Traveling also shines an uncomfortable light on our shortcomings. In Germany, even tiny villages are linked by efficient public transportation. Trains arrive and depart with a precision that borders on obsessive, ensuring people aren’t stranded or late. It makes me wonder why, in our own country, a commute that should take thirty minutes often feels like a battle involving gridlocks, smoke-belching jeepneys, and motorbikes that weave through traffic like mosquitoes dodging swats. It’s humbling, even embarrassing, to see how others have mastered systems that we still fumble with—but it’s also motivating. If they can, why can’t we?
These trips don’t just change your view on governance and infrastructure; they also nudge you to reconsider personal habits. The French, for example, treat mealtime as a sacred ritual—a time to truly relish both food and company. It is an unwritten rule not to be caught scrolling mindlessly through your phone while dining as if each bite deserves your full attention. Contrast that with our fast-food culture, in which meals are inhaled, not enjoyed—you begin to wonder if the lack of mindfulness overflows into other aspects of our lives.

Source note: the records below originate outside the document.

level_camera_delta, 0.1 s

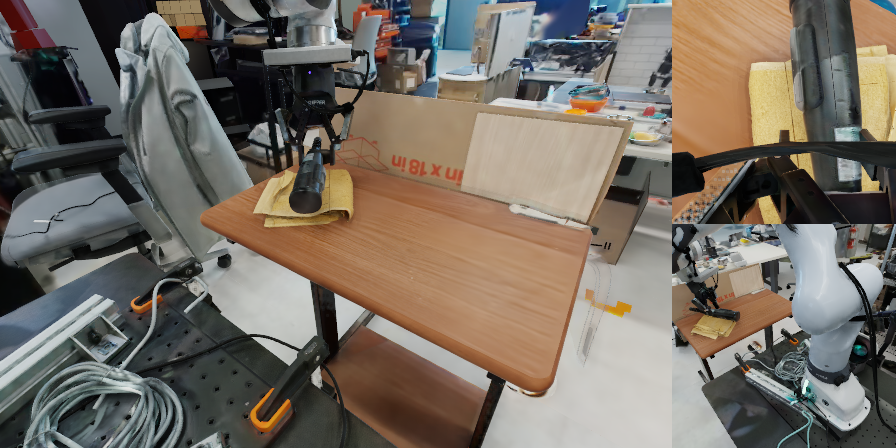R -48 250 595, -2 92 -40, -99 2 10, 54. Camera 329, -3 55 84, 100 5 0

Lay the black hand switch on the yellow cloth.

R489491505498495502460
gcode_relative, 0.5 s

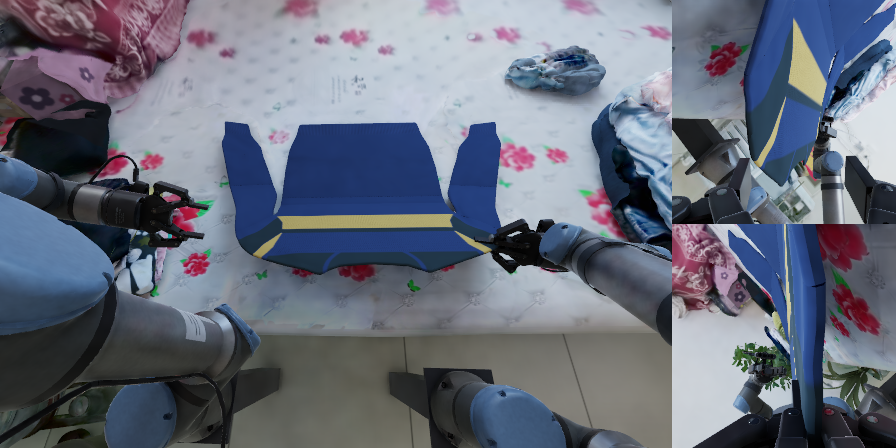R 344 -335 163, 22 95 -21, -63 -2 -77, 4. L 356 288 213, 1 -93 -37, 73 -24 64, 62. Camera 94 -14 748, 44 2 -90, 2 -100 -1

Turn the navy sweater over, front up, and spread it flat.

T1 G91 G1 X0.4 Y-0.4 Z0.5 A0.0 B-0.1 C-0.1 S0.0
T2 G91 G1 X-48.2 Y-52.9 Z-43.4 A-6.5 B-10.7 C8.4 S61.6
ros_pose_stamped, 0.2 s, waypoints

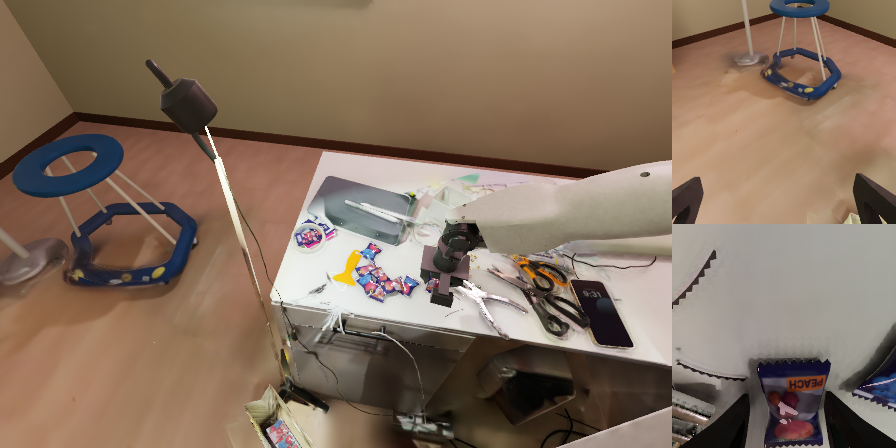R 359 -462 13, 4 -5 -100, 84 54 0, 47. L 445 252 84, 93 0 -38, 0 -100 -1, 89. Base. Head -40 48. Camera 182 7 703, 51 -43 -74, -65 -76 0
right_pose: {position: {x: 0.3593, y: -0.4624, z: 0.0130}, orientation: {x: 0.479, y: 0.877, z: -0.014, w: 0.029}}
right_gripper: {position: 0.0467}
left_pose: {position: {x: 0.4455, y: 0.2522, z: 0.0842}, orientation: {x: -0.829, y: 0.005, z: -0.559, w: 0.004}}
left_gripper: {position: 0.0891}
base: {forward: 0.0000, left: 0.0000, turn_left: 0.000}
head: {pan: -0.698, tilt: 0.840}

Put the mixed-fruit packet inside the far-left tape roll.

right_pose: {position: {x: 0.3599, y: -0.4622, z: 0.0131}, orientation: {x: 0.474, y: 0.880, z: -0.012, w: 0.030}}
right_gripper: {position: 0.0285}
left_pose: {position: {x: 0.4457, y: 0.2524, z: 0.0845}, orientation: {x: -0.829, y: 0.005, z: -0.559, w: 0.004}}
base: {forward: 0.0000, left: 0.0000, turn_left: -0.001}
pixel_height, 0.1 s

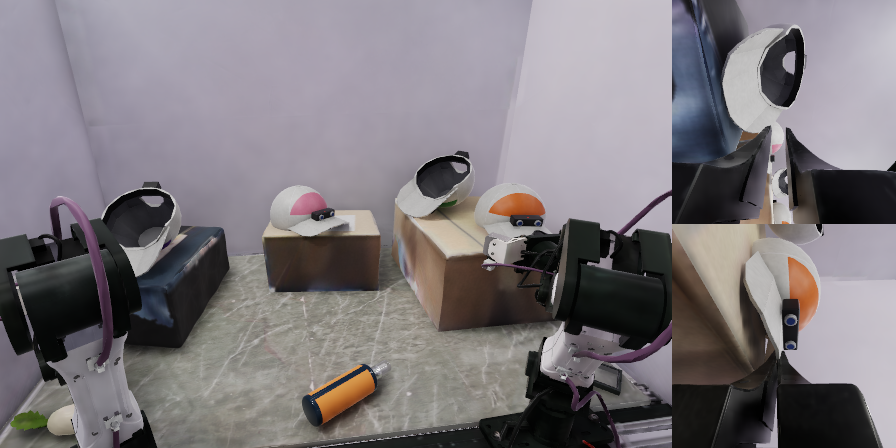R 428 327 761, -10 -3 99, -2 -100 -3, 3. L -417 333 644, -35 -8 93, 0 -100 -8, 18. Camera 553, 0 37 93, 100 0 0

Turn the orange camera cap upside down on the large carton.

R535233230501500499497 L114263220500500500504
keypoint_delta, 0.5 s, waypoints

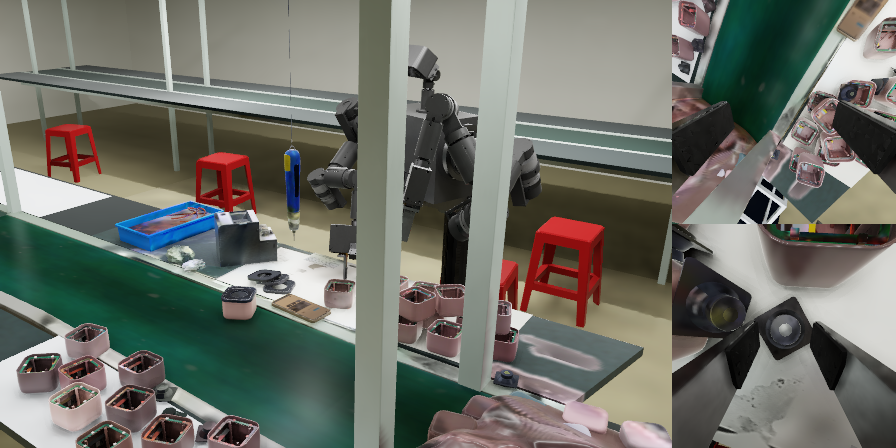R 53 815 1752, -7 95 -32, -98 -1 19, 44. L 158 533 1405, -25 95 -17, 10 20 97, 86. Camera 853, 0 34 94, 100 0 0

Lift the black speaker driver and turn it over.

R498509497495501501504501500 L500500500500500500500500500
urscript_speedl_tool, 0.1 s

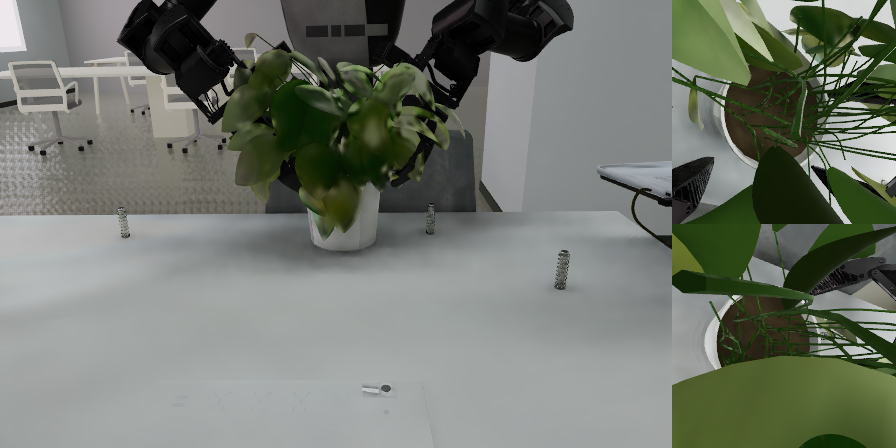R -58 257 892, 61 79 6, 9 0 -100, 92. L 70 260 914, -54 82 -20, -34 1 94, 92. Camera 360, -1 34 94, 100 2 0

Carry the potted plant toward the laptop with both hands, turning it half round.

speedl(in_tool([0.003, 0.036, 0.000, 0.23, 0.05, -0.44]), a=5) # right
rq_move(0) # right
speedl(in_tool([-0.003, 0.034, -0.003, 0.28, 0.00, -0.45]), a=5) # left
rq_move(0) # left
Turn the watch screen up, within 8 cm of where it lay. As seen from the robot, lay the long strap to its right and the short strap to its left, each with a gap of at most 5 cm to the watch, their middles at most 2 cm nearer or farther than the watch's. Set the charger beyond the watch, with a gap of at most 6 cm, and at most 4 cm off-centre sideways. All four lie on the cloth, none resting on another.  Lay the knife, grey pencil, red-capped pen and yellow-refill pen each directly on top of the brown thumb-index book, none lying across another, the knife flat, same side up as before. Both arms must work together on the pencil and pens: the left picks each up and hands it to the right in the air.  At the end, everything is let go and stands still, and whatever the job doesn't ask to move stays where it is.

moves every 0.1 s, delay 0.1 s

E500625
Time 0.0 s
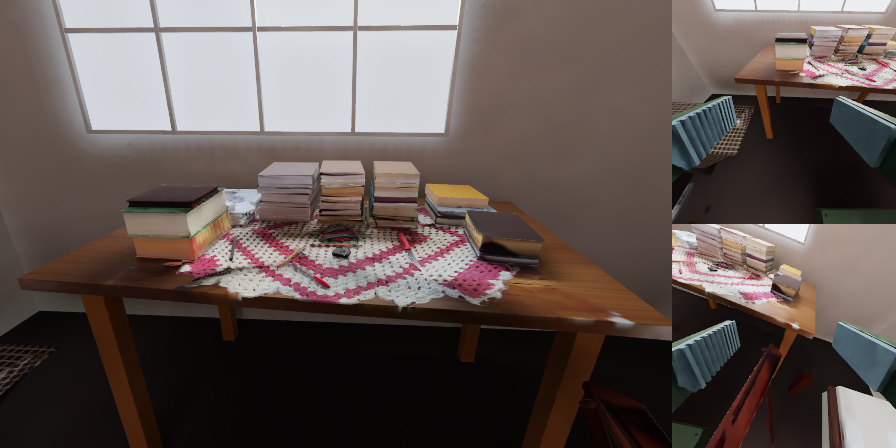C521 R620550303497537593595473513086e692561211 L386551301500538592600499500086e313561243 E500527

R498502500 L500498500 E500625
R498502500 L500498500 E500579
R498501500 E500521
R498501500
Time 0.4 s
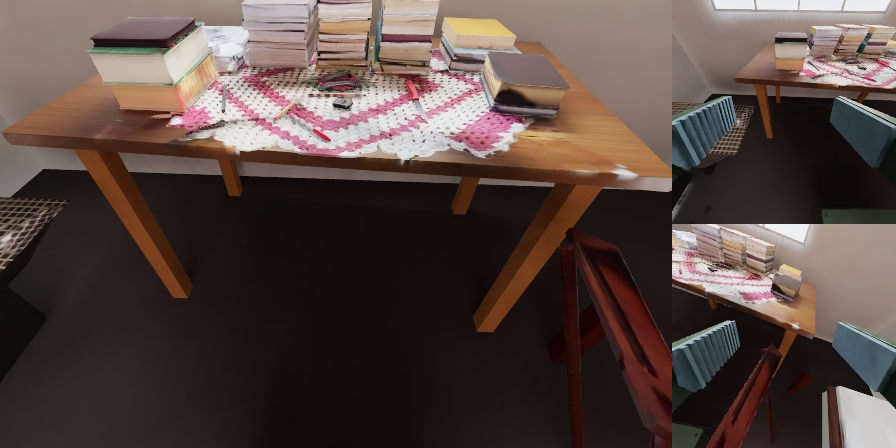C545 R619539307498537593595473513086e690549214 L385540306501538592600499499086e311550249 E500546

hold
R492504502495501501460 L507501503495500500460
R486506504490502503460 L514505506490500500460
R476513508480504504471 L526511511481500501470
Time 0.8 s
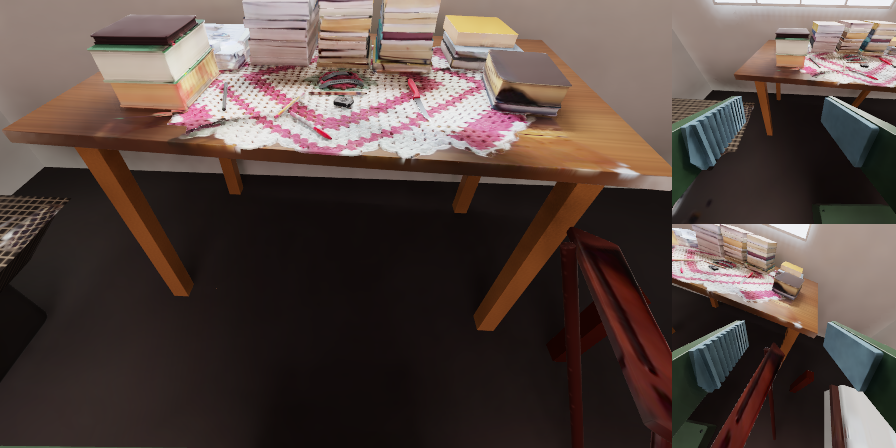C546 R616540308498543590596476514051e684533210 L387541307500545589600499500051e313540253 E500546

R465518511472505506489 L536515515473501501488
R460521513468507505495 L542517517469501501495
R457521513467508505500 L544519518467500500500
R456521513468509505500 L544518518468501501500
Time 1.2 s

Businesses, too, can gain from benchmarking. Companies readily send employees overseas for conferences, or even on observation tours merely to see how things work in more progressive economies—not on a junket but as an investment in their work. For example, a factory supervisor from the Philippines who has seen how automation works in South Korea will be inspired by ideas on how to streamline work and boost efficiency. Some will lobby their company for upgrade technology. Indeed, the knowledge acquired appears intangible, but it transforms workplaces and industries with ripple effects.
Yet there is always the risk, even with subtlety, of the blind imitation that everything done elsewhere is working right at home. The temptation to copy without understanding the local context is a trap many fall into. The goal should not be to replicate but to adapt—to take what’s applicable and mold it to fit our unique circumstances. Not only is a park in Copenhagen well-designed, but also it is used and respected by people. It would be like planting a tropical tree in the Arctic and expecting it to bloom if the physical park is imported without the cultivation of the mindset that supports it.
The true wisdom of travel—at its very core—was that it could stir up both gratitude and restlessness. Gratitude for all we already have: the warmth of home, the quirks of our culture, the resilience of our people; and restlessness for what we could become. It is that gentle but insistent nudge to aim higher, dream bigger, and demand better not only from our leaders but from ourselves. Travel reminds us that though the grass may look greener elsewhere, our own can flourish, too, if we tend to it with care and intention.
Perhaps the best way to handle this would be for us to travel not as tourists but as students—eager to learn, not consume. We should approach each visit with a disposition of humility, knowing that it is not about seeing but, rather, understanding—and later on, acting. The ultimate goal, after all, is not so much about admiring other countries but making ours the kind of place that others would love to visit and learn from someday.